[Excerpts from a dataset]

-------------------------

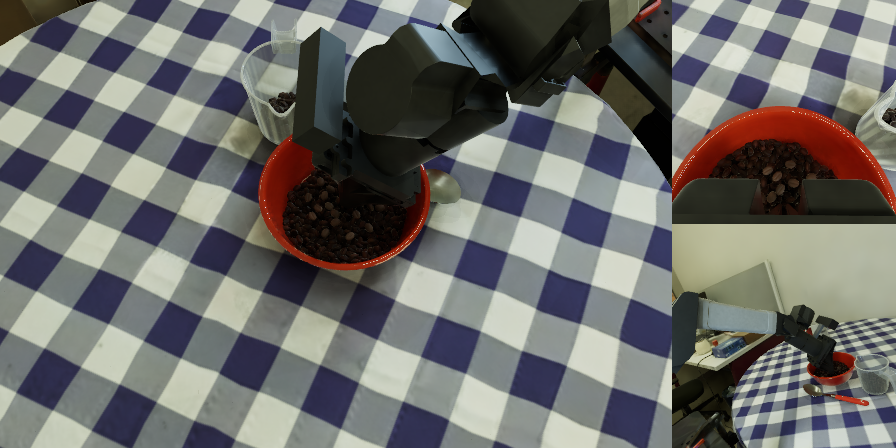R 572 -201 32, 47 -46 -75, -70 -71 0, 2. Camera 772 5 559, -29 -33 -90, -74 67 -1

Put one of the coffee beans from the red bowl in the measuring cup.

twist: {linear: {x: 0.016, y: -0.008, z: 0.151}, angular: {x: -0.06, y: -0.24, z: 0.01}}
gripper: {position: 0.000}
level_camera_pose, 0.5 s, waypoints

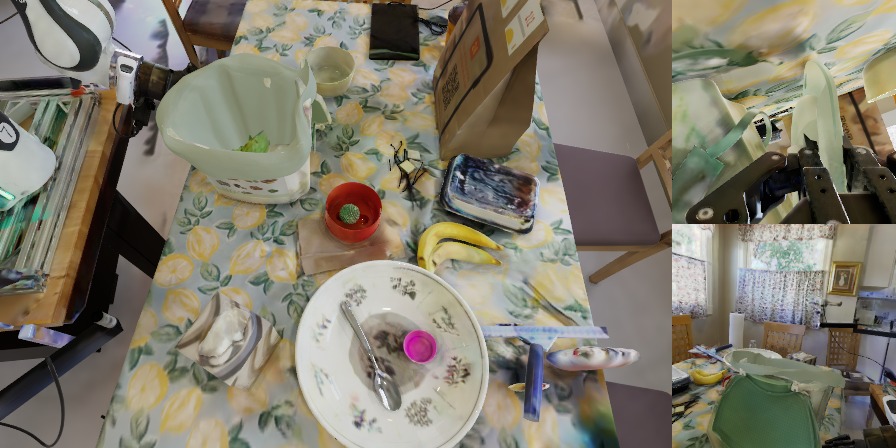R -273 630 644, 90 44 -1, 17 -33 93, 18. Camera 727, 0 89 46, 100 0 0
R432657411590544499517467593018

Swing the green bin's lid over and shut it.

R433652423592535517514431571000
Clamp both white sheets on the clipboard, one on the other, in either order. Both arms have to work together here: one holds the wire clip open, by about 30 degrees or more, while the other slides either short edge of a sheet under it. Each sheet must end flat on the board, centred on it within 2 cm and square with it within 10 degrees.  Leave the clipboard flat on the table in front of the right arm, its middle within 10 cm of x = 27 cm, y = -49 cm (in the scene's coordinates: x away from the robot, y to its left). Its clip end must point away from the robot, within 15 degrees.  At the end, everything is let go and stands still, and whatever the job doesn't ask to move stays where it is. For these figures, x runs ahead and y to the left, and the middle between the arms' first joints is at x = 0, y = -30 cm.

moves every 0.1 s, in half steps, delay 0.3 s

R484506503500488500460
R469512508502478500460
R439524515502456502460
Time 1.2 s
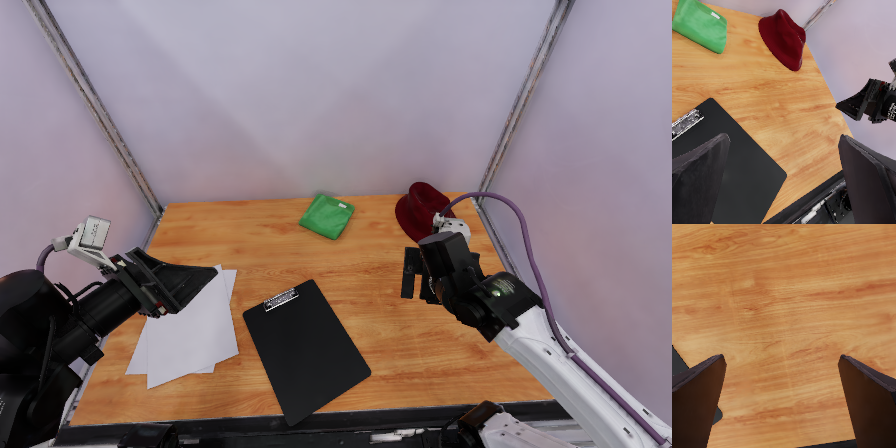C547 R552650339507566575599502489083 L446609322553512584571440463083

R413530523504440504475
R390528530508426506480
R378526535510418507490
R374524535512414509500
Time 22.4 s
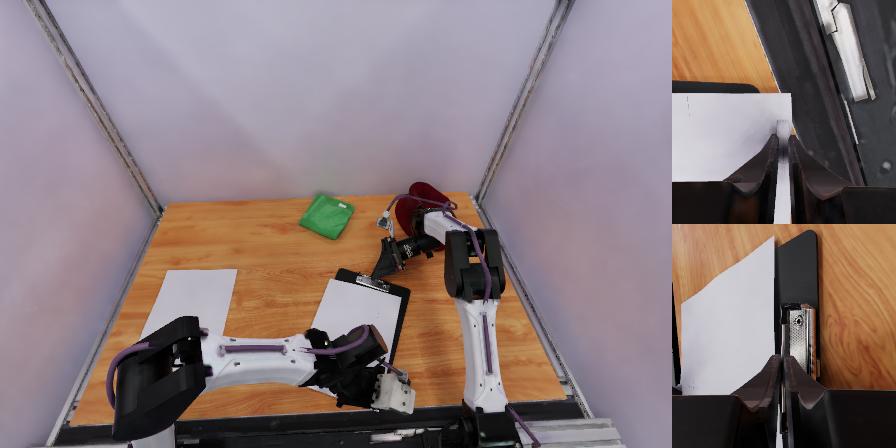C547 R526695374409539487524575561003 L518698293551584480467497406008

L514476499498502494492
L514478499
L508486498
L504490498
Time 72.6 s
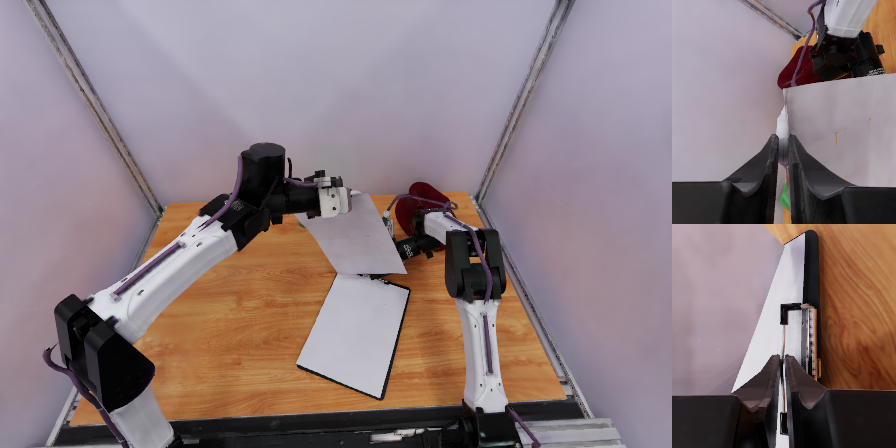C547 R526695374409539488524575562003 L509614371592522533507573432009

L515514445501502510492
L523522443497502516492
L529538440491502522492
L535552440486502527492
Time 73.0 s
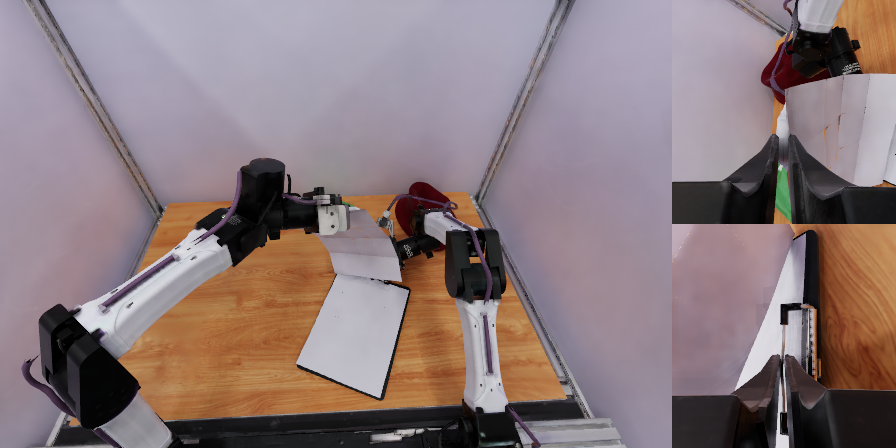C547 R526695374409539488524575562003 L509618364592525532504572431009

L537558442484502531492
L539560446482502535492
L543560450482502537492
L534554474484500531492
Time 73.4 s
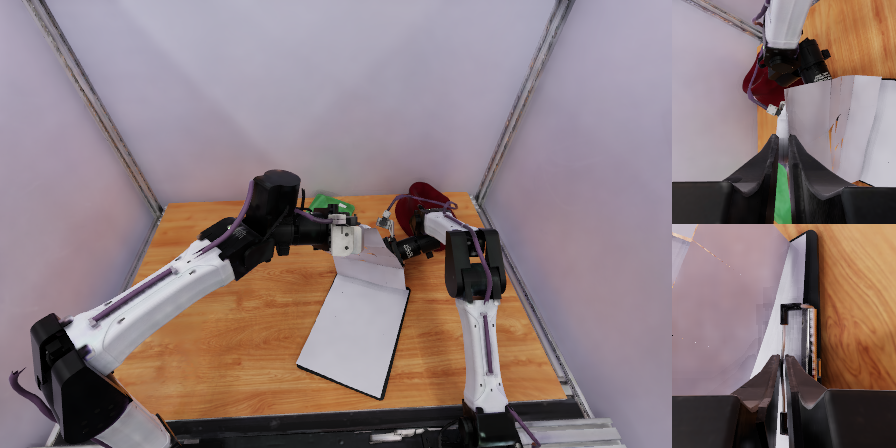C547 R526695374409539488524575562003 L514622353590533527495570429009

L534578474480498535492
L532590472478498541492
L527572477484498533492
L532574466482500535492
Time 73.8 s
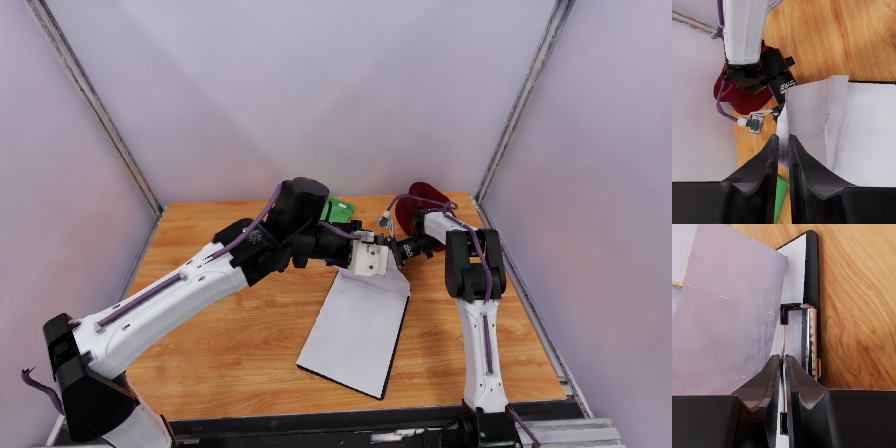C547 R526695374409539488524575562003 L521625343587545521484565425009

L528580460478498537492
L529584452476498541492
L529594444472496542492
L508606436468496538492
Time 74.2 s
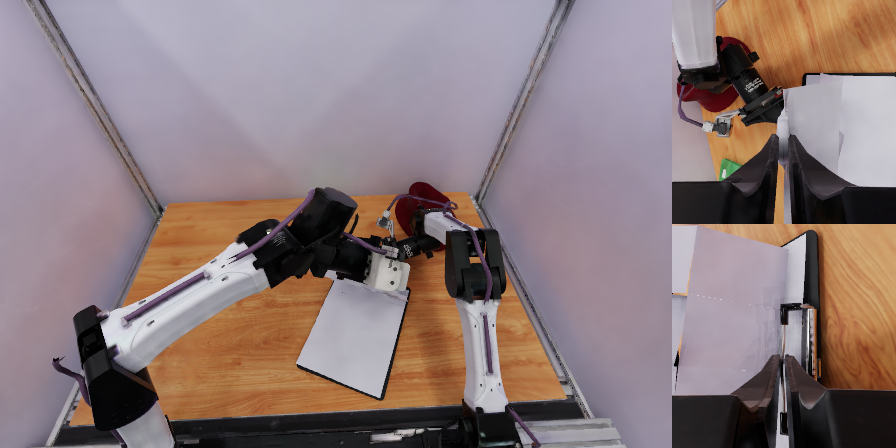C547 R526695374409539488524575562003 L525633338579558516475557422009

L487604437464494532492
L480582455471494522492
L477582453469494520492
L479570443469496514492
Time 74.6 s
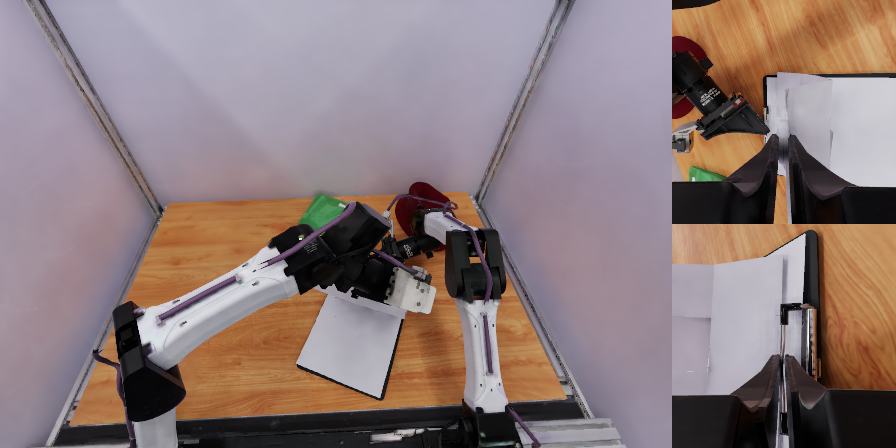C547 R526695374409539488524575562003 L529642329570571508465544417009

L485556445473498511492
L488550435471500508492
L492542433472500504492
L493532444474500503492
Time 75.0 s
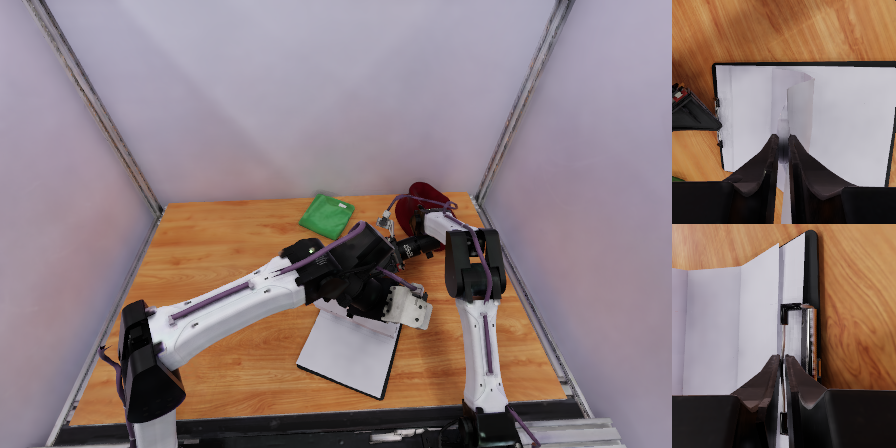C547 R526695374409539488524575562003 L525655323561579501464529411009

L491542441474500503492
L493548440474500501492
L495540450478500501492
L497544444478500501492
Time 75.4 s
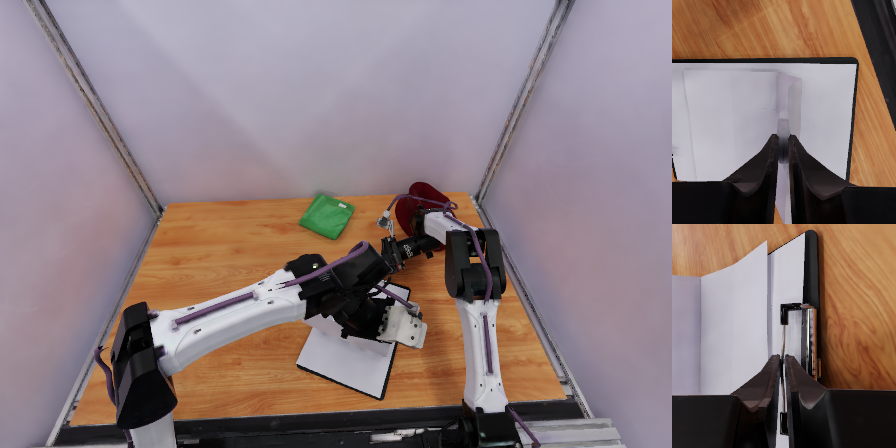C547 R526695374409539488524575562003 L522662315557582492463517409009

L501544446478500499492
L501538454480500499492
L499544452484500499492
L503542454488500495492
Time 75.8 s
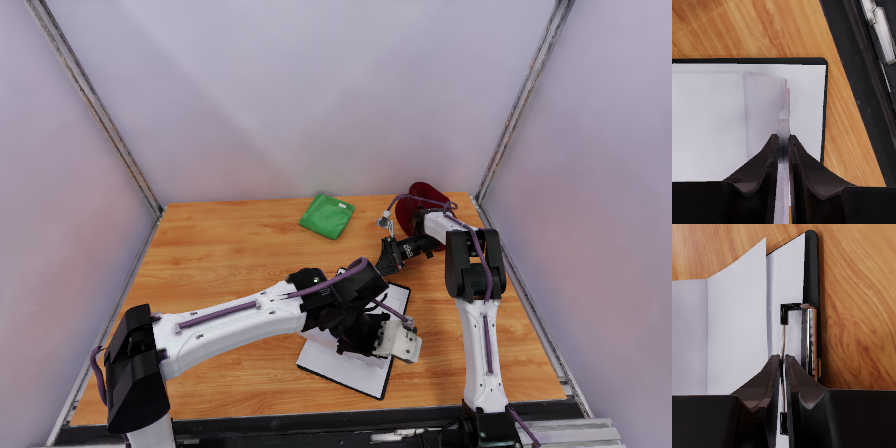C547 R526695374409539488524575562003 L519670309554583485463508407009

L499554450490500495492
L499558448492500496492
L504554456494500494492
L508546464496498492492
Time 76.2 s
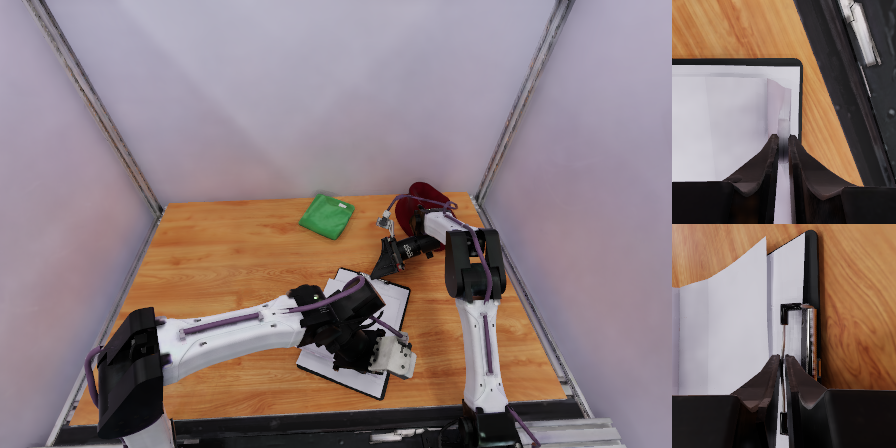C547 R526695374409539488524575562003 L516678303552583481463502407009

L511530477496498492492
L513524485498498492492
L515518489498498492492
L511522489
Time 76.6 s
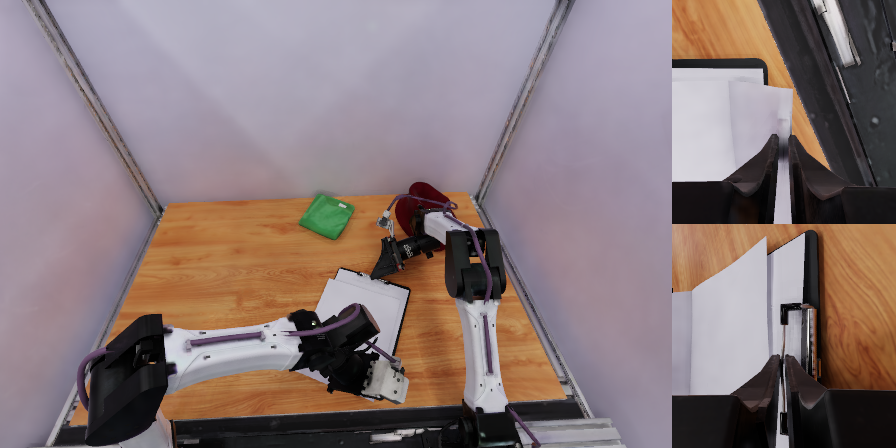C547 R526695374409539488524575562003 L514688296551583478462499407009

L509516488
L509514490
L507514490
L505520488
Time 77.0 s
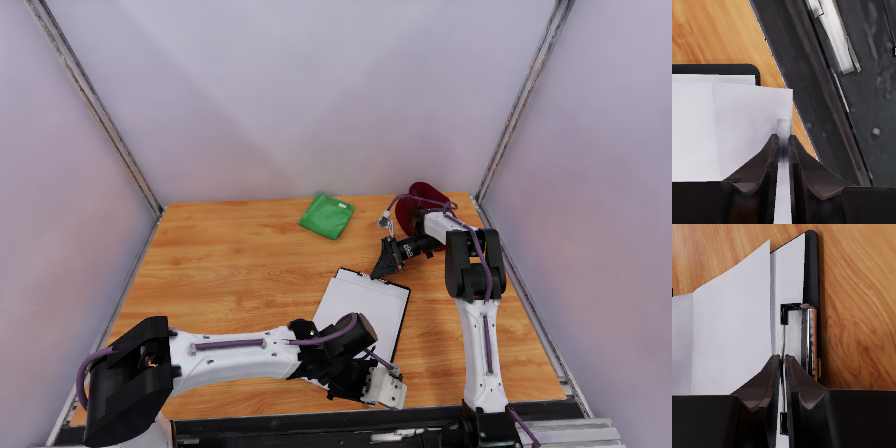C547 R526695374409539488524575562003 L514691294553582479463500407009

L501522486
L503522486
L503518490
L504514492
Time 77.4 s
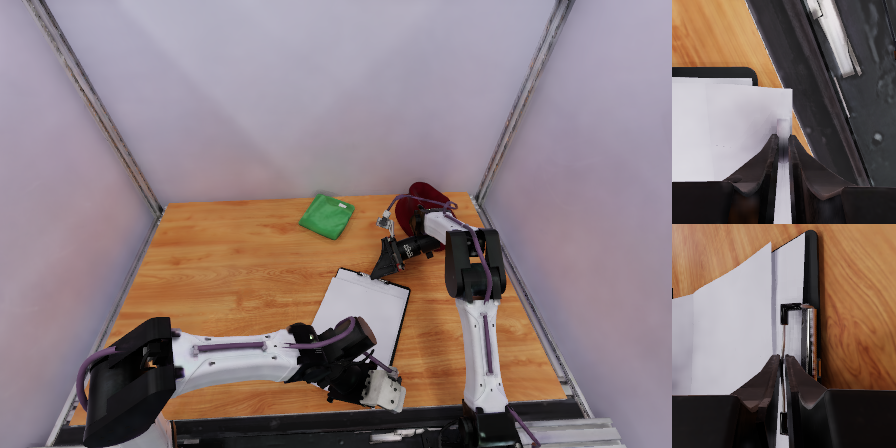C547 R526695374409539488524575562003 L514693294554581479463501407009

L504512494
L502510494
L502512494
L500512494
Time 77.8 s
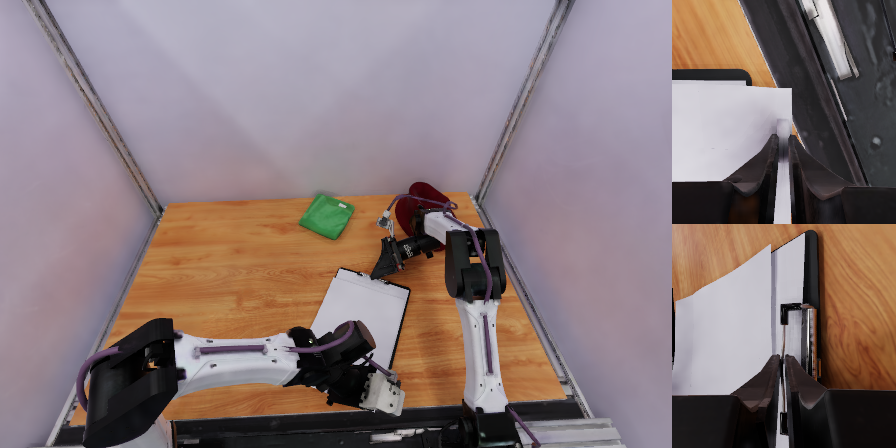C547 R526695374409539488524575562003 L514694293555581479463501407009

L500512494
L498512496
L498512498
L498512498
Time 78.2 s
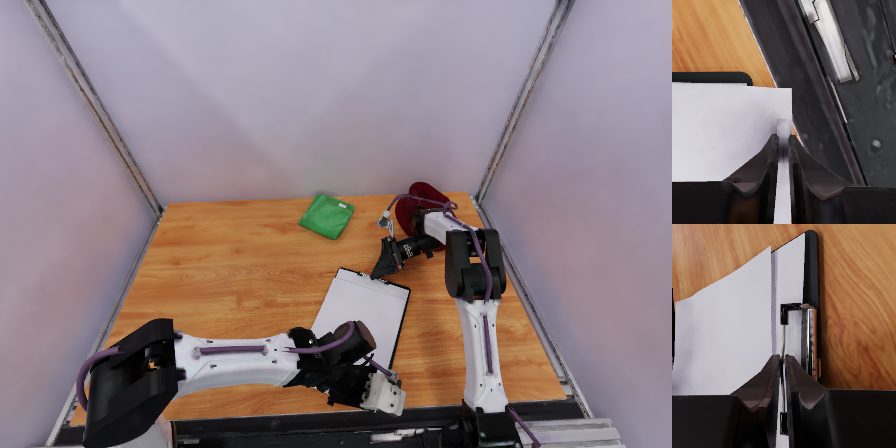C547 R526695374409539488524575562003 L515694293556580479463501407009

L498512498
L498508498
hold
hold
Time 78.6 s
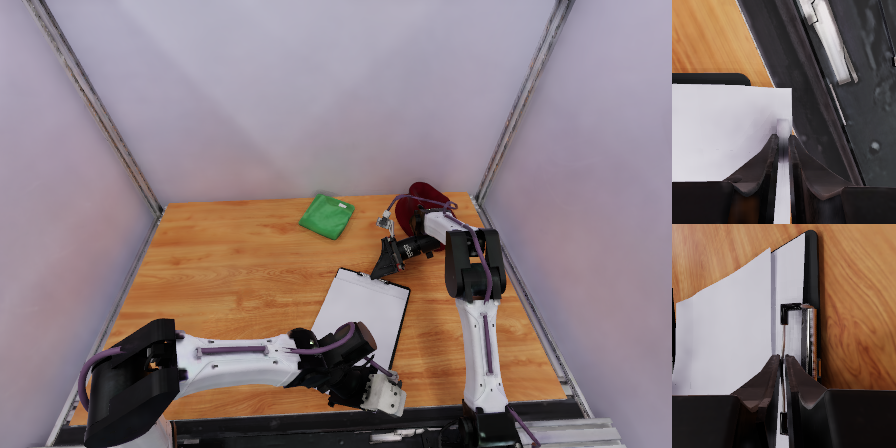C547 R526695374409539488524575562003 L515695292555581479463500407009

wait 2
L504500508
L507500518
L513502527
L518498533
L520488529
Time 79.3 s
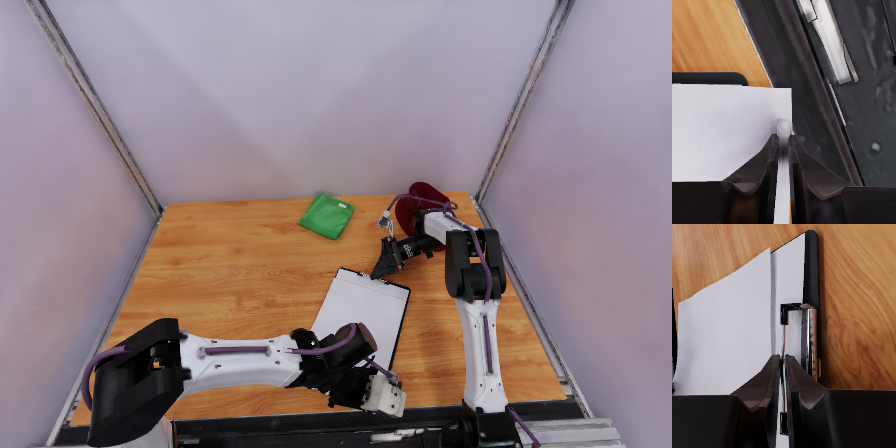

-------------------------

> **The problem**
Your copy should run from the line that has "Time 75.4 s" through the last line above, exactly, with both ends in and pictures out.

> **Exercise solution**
Time 75.4 s
C547 R526695374409539488524575562003 L522662315557582492463517409009

L501544446478500499492
L501538454480500499492
L499544452484500499492
L503542454488500495492
Time 75.8 s
C547 R526695374409539488524575562003 L519670309554583485463508407009

L499554450490500495492
L499558448492500496492
L504554456494500494492
L508546464496498492492
Time 76.2 s
C547 R526695374409539488524575562003 L516678303552583481463502407009

L511530477496498492492
L513524485498498492492
L515518489498498492492
L511522489
Time 76.6 s
C547 R526695374409539488524575562003 L514688296551583478462499407009

L509516488
L509514490
L507514490
L505520488
Time 77.0 s
C547 R526695374409539488524575562003 L514691294553582479463500407009

L501522486
L503522486
L503518490
L504514492
Time 77.4 s
C547 R526695374409539488524575562003 L514693294554581479463501407009

L504512494
L502510494
L502512494
L500512494
Time 77.8 s
C547 R526695374409539488524575562003 L514694293555581479463501407009

L500512494
L498512496
L498512498
L498512498
Time 78.2 s
C547 R526695374409539488524575562003 L515694293556580479463501407009

L498512498
L498508498
hold
hold
Time 78.6 s
C547 R526695374409539488524575562003 L515695292555581479463500407009

wait 2
L504500508
L507500518
L513502527
L518498533
L520488529
Time 79.3 s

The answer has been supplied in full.